– А я думал, так и оставят в Разбойном приказе. – Горыня улыбнулся.
– Так тебя сунули только проверить да посмотреть, что за человек. – Никифор хитро сверкнул глазами. – Да и не до тебя сейчас у дознатчиков. Две банды за день взяли. Теперь бумаги сколько испишут да человека из Москвы ждать будут. А в городе после таких случаев тихо да гладко с месяц, а то и два. Так что нечего тебе штаны там просиживать да девок лапать. В сотне всяк при деле будешь.
Казарма Перуновой сотни оказалась вполне уютным домом с отдельными комнатами, которые язык бы не повернулся назвать кельями. Широкие кровати с мягкими матрасами, мыльня, которую постоянно держали под парами, и даже собственный скверик, где можно было уединиться с девушками и женщинами Лекарского приказа.
Первым делом Горыню обмерили с головы до ног, сообщив, что доспех на него будет готов через неделю, а военный кафтан, выходной сюртук и попону для коня он должен пошить сам, но затраты ему компенсируют. Затем замерили калибр револьверов и вписали в особую книжечку для снабжения боеприпасами. Еще вручили личную пайцу воина Перуновой сотни и стальной браслет – оберег от кромешников. Правда, как говорили опытные воины, помогал тот оберег слабо, но Горыня посчитал, что лучше такая защита, чем никакой. Последним выдали форменный палаш, и, заставив расписаться в книге учета, отпустили с миром.
Кормили воинов сотни в трактире, стоявшем через дорогу. Там по предъявлении пайцы можно было получить обед, ужин или завтрак, а за небольшие деньги – спиртное и всякие дополнительные услуги, вроде пирогов в дорогу и напитков, разливаемых в большие литровые бутыли.
Понимая процесс «прописки», Горыня сам пошел и договорился с кабатчиком, чтобы тот «накрыл поляну», и вечером кабак гудел, принимая всех свободных от службы воинов.
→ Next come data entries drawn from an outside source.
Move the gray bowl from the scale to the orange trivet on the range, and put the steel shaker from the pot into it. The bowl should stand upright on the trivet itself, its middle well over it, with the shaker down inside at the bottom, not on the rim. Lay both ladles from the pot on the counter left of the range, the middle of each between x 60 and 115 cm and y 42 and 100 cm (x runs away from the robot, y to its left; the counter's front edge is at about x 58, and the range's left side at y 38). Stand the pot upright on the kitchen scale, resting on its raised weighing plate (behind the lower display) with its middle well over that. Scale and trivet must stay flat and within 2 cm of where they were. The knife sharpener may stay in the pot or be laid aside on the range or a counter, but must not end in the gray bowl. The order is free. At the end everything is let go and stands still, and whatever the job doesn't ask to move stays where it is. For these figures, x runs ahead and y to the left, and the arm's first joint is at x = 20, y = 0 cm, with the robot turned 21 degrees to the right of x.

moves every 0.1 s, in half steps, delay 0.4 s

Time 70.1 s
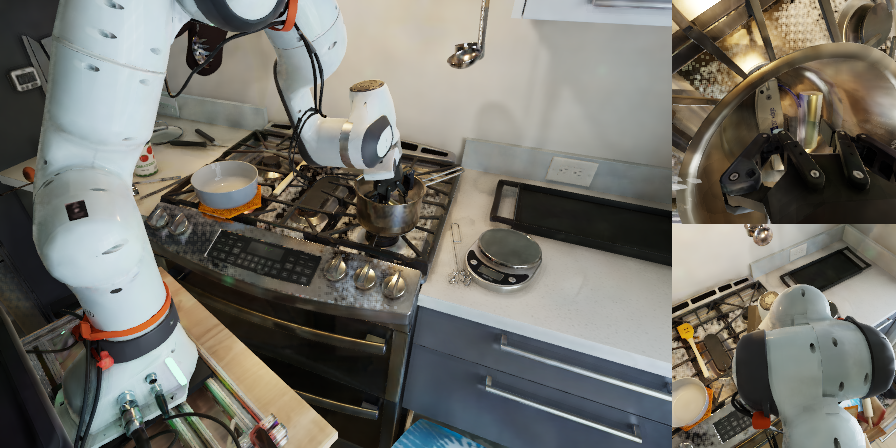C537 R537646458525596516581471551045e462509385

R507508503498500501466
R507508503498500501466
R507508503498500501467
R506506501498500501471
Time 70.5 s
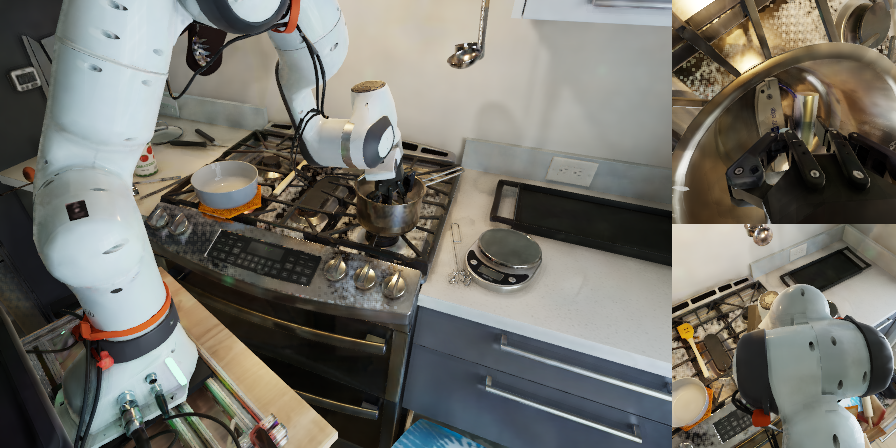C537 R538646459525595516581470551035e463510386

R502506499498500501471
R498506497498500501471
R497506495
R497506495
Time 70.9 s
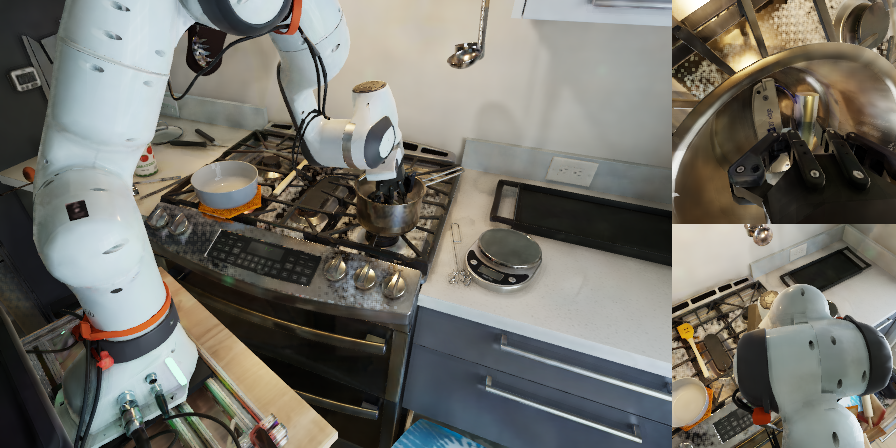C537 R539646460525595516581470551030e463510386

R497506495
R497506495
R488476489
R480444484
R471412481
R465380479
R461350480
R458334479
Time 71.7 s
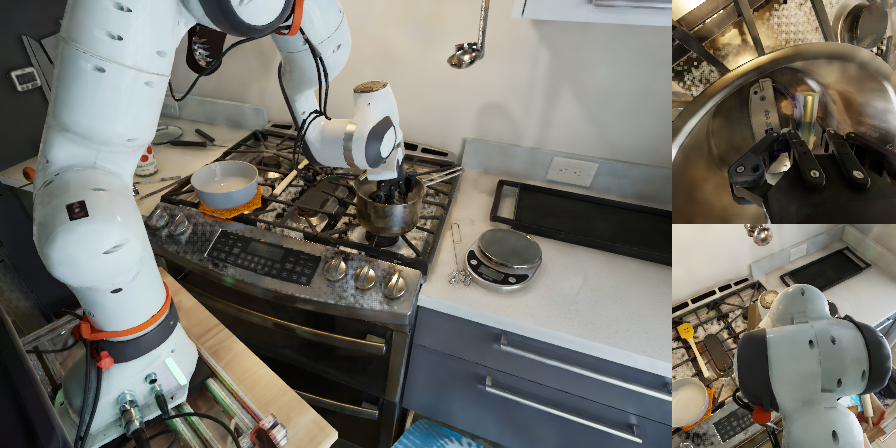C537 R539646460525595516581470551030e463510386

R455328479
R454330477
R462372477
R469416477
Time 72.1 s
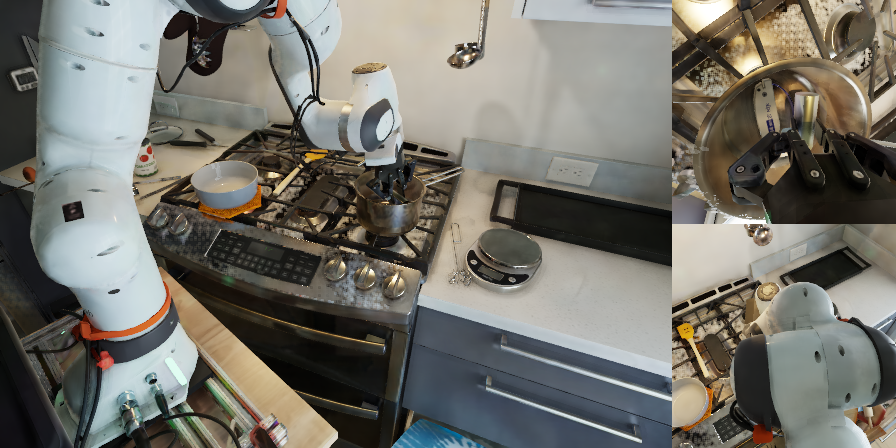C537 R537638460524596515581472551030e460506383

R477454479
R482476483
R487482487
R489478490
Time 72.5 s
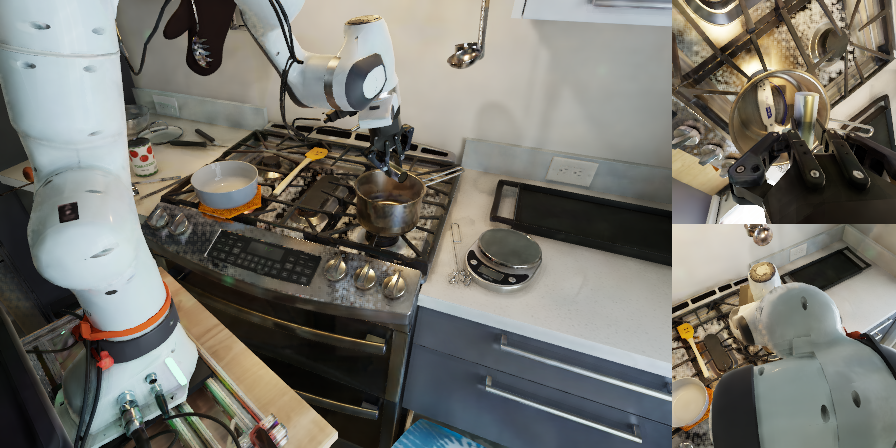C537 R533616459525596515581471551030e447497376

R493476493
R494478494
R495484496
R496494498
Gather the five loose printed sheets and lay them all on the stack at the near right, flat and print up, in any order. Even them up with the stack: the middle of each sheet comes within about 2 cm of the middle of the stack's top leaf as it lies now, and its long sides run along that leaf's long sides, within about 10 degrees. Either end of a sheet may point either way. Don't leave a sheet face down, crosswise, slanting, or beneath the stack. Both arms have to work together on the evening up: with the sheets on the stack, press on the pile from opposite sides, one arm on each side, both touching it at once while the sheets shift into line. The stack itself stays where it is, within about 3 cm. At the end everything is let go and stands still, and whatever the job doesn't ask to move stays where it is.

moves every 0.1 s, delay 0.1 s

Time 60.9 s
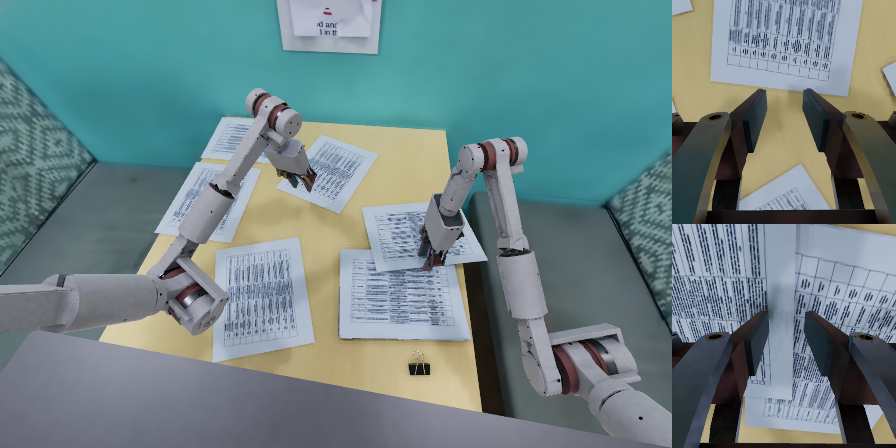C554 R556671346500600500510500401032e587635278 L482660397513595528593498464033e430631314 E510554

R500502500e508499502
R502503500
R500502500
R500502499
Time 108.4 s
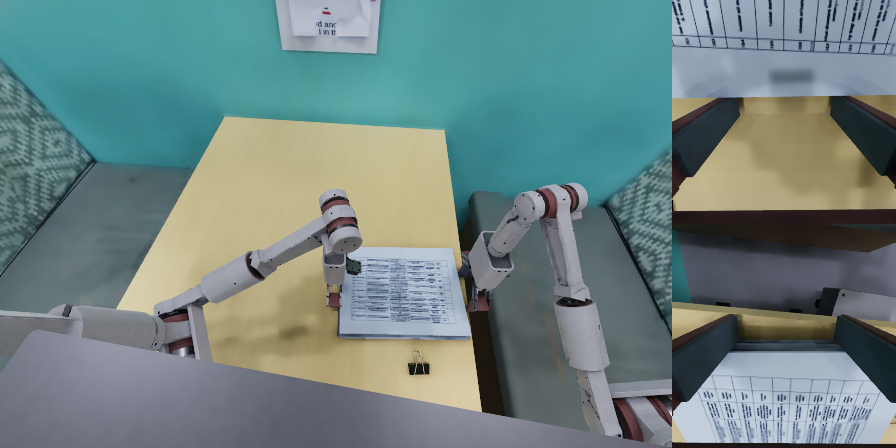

Скоро сюда же подтянулись дознатчики и другие воины медведевского гарнизона, квартировавшие на территории княжеского дворца, так что, несмотря на огромный зал, вмещавший больше ста человек, столы начали ставить уже во дворе трактира.
Дубыня, здоровяк, который участвовал в испытании, подошел к сидевшему за столом Горыне и, протянув здоровенную полуведерную кружку, кивнул:
– Давай, брате. Чтобы не таить зла да быть верным побратимом всем нам. – Он оглядел длинный стол, за которым сидели воины сотни. – Про подвиги твои дознатчики рассказали. И про то, что жизни многим из них спас. И то – добре. Сотня Перунова во всем особых статей, но главное, сотня – наша жизнь. Мы не отступаем без приказа князя или государя. Не бросаем своих, работаем, когда все отдыхают, и делаем то, что никто не сделает. – Дубыня протянул братину Горыне, и тот уже, наученный старшими товарищами, с поклоном принял ее и сделал первый глоток.
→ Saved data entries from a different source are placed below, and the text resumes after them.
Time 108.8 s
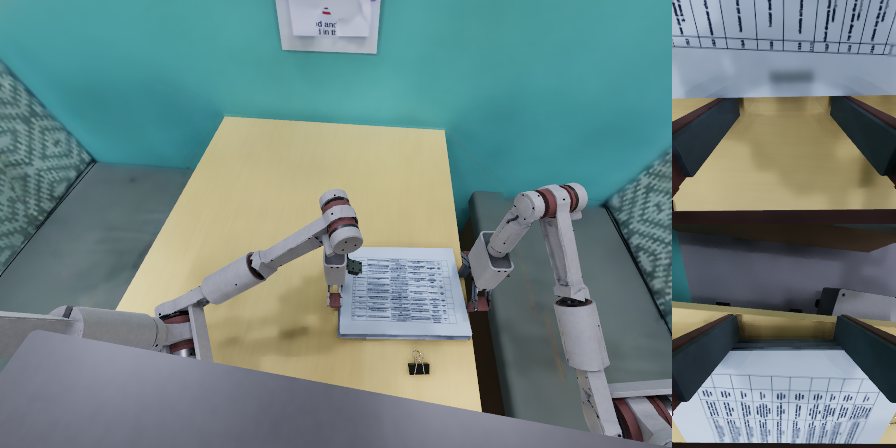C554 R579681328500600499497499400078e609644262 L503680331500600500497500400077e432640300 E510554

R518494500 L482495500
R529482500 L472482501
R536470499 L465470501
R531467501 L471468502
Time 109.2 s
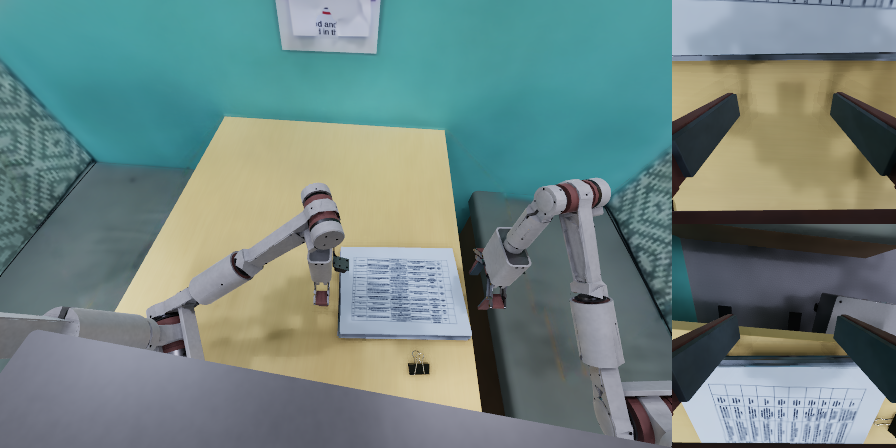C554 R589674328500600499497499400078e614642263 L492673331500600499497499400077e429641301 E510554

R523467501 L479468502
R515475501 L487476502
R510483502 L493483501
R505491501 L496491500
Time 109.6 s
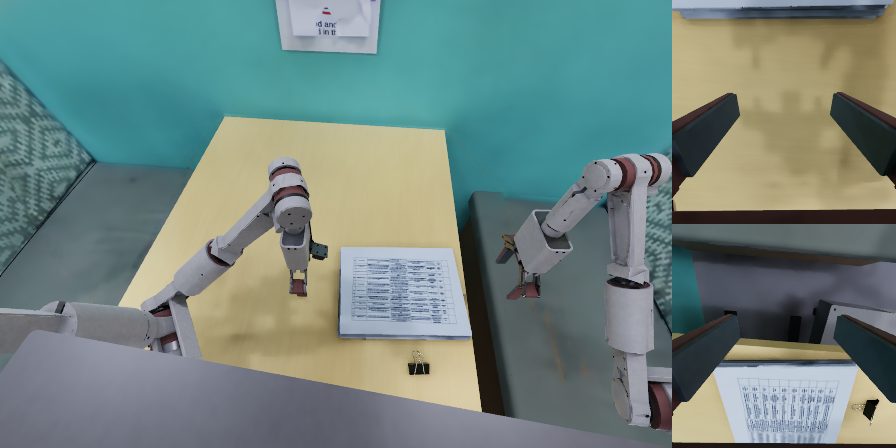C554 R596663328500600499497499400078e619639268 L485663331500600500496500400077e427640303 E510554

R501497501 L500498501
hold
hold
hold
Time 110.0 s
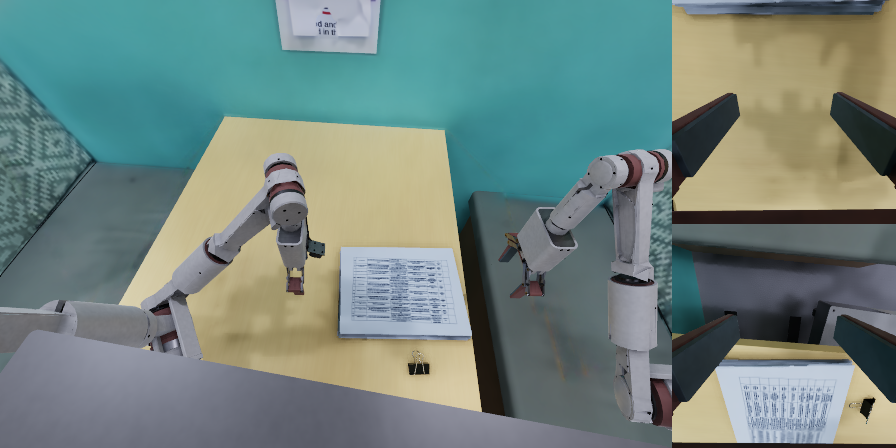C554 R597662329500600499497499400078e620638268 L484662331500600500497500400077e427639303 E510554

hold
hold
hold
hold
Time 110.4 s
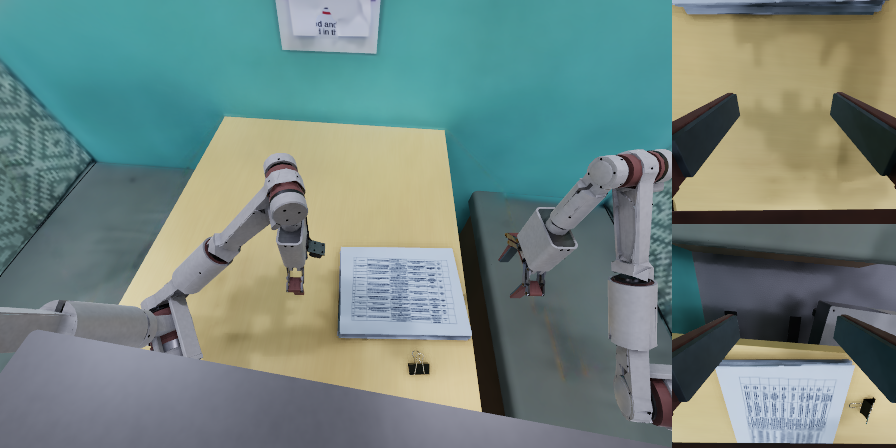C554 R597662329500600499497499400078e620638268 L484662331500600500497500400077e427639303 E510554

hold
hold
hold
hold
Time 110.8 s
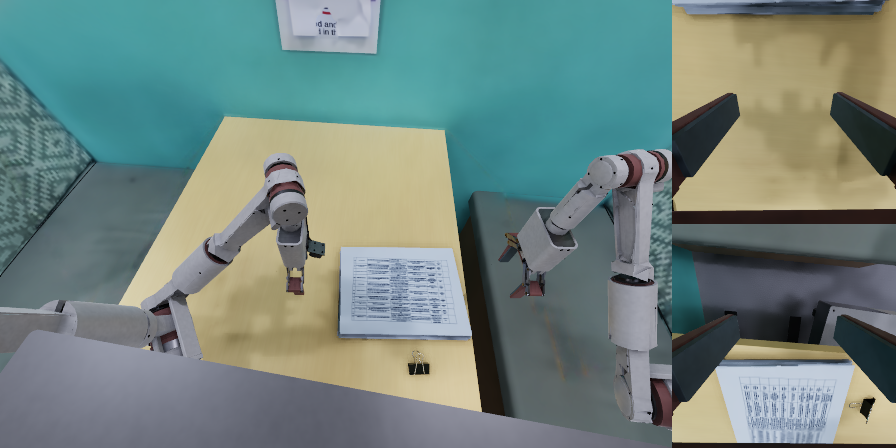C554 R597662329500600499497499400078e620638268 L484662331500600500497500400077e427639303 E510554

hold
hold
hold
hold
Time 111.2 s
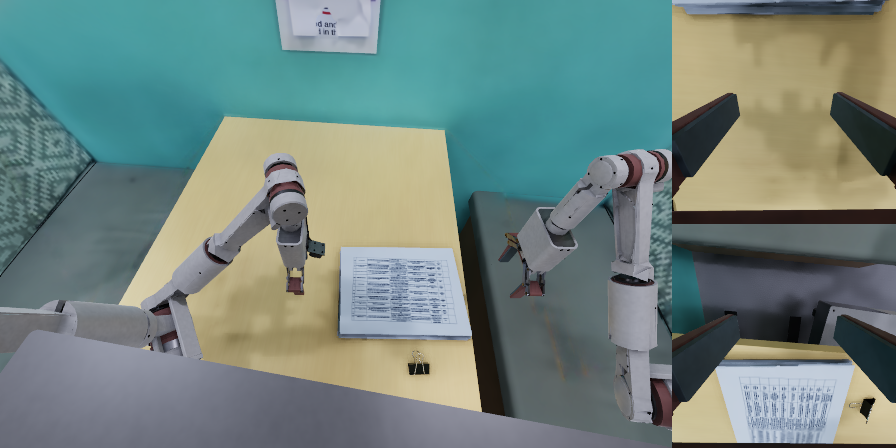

– Во здравие государя. – Оторвался и глотнул еще раз. – Во здравие князя, – и третий раз приложившись, поднял братину над головой. – Во здравие Перунова войска!
К себе в комнату Горыня попал уже по утро, а буквально через два часа его, как и всех воинов сотни, подняли на утреннюю тренировку. Тренировка не впечатлила ни самого Константина, ни тело, привыкшее к тяжелому крестьянскому труду. На следующее утро болели некоторые группы мышц, но в целом нагрузка не была запредельной. Удивил только пожилой китаец, обучавший воинов сотни бою без оружия и со случайными предметами. Ханьский воин был совсем не субтильным, а вполне крепким мужчиной высокого роста, с прекрасно развитой мускулатурой и движениями горного барса. Посмотрев на его учебные схватки, Горыня понял, что ловить в данном случае ему нечего, и, в свою очередь, постарался хотя бы проиграть достойно, что и было оценено мастером.
– Тии где училися? – произнес он, когда воины закончили работать и потянулись с площадки.
– Если скажу, что это не первая моя жизнь, вы удивитесь?
– Не очена сильно. – Ханец кивнул с серьезным выражением лица. – У тебя ниххонская школа. Есть немного у-и[20] и чего-то иссе. – Покази есе, как бьешь рукой… – Нет, не знаю такой техники. Будес у меня заниматься?